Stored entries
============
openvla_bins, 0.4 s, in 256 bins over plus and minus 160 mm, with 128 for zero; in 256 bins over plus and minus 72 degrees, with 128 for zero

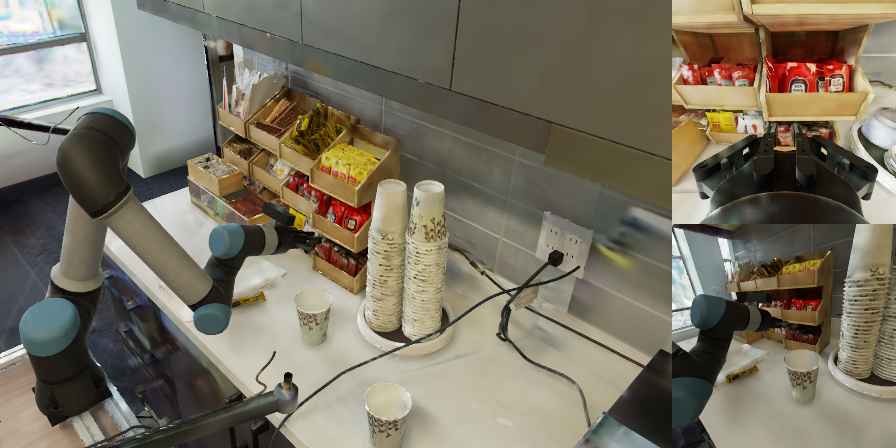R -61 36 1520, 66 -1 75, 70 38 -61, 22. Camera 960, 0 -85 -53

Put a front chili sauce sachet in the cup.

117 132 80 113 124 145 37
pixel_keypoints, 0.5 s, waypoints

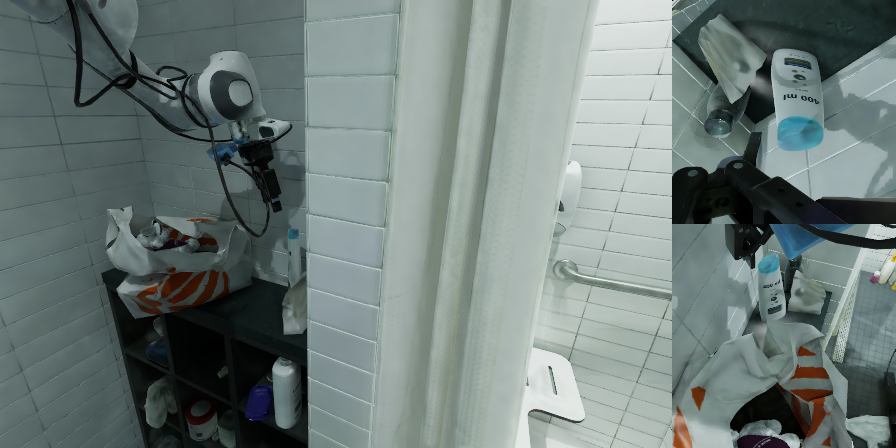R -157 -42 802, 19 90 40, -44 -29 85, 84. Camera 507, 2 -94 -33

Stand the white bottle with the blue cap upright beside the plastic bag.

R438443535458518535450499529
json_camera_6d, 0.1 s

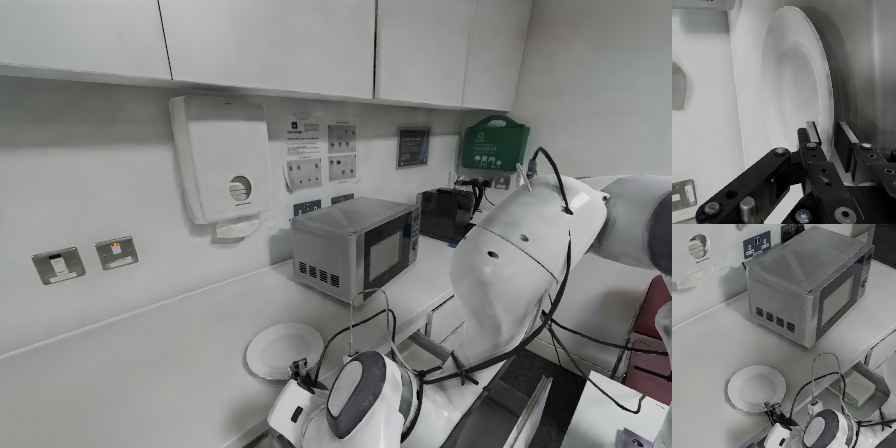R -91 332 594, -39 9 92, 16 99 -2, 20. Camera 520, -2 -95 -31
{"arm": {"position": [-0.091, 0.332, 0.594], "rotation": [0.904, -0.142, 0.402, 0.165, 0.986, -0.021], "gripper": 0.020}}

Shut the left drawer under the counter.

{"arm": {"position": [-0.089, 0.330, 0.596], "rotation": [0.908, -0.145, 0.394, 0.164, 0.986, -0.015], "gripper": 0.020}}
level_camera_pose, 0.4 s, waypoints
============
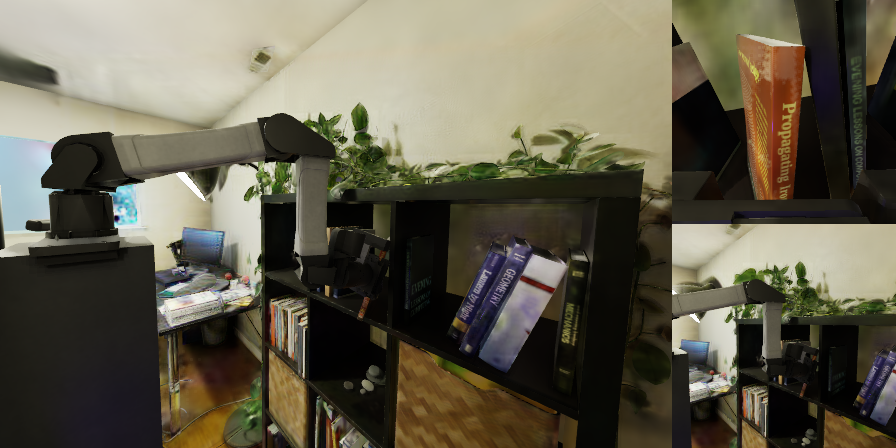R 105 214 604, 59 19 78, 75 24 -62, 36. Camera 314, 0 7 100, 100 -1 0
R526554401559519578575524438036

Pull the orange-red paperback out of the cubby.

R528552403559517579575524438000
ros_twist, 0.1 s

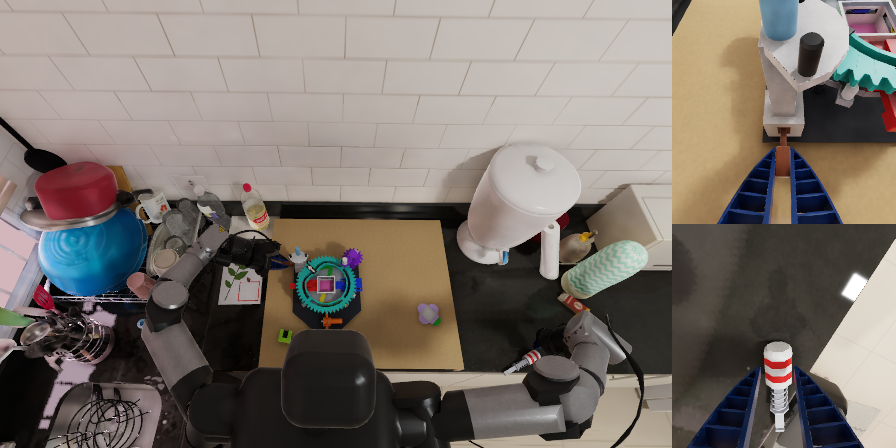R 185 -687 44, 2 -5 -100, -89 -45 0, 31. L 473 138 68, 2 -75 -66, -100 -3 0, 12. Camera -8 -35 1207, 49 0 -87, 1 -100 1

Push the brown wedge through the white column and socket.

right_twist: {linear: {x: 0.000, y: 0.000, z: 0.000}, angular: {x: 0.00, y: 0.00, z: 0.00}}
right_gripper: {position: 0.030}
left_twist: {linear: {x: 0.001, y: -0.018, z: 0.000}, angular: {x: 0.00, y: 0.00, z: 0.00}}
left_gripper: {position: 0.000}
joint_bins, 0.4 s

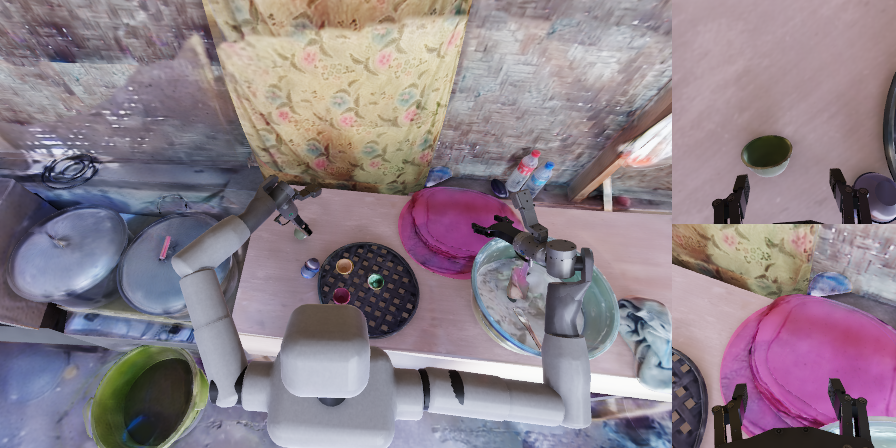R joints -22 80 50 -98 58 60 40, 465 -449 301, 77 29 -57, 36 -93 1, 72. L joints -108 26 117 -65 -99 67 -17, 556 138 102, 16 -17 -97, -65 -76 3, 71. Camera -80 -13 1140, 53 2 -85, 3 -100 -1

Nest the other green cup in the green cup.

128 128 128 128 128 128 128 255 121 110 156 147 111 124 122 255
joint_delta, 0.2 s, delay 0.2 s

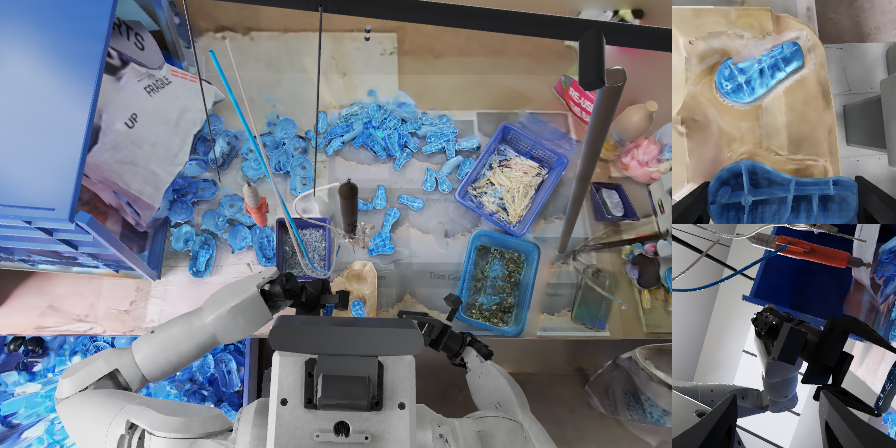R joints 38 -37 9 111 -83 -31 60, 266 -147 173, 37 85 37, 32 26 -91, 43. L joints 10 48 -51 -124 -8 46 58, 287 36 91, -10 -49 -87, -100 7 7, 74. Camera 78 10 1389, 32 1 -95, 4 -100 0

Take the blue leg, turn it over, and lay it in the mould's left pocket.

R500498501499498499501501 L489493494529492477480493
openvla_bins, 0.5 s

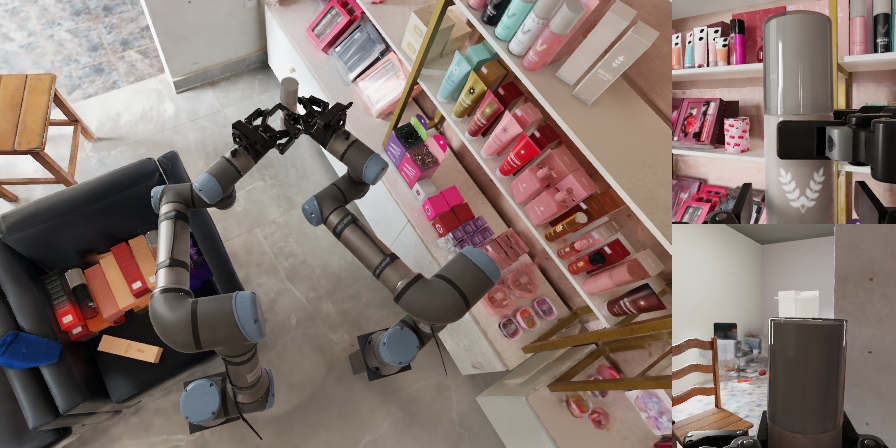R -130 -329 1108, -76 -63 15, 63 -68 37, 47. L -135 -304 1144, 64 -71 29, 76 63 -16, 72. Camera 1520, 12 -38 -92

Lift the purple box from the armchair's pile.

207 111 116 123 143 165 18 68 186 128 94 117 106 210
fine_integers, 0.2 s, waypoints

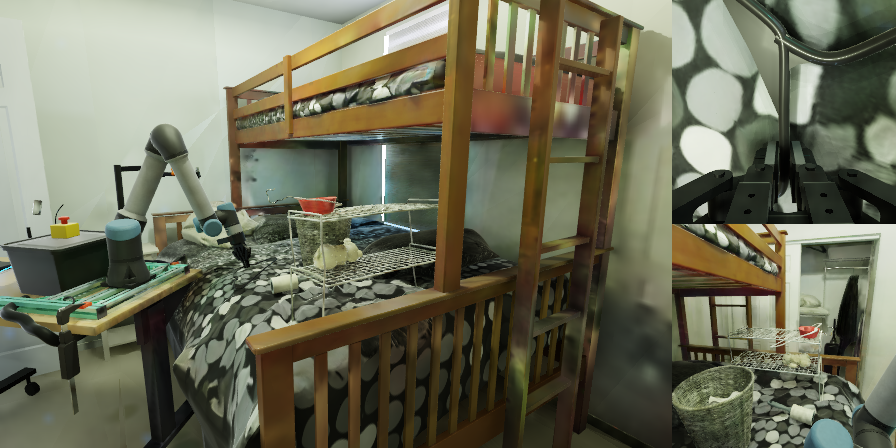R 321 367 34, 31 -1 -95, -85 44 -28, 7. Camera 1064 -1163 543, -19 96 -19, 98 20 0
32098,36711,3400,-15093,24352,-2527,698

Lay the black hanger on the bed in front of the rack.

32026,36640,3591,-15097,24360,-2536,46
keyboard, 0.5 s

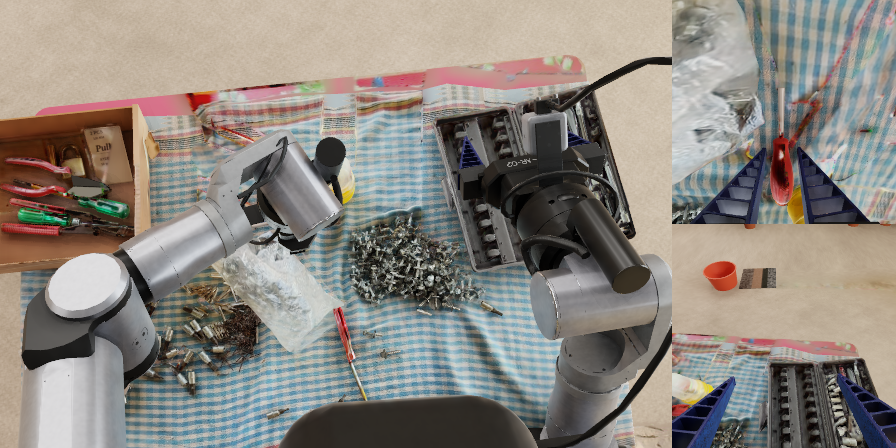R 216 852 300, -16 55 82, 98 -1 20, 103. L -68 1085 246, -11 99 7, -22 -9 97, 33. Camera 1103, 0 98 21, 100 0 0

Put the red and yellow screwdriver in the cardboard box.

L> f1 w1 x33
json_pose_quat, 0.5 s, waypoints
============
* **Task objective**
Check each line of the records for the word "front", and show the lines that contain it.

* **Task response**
Put a front chili sauce sachet in the cup.
Lay the black hanger on the bed in front of the rack.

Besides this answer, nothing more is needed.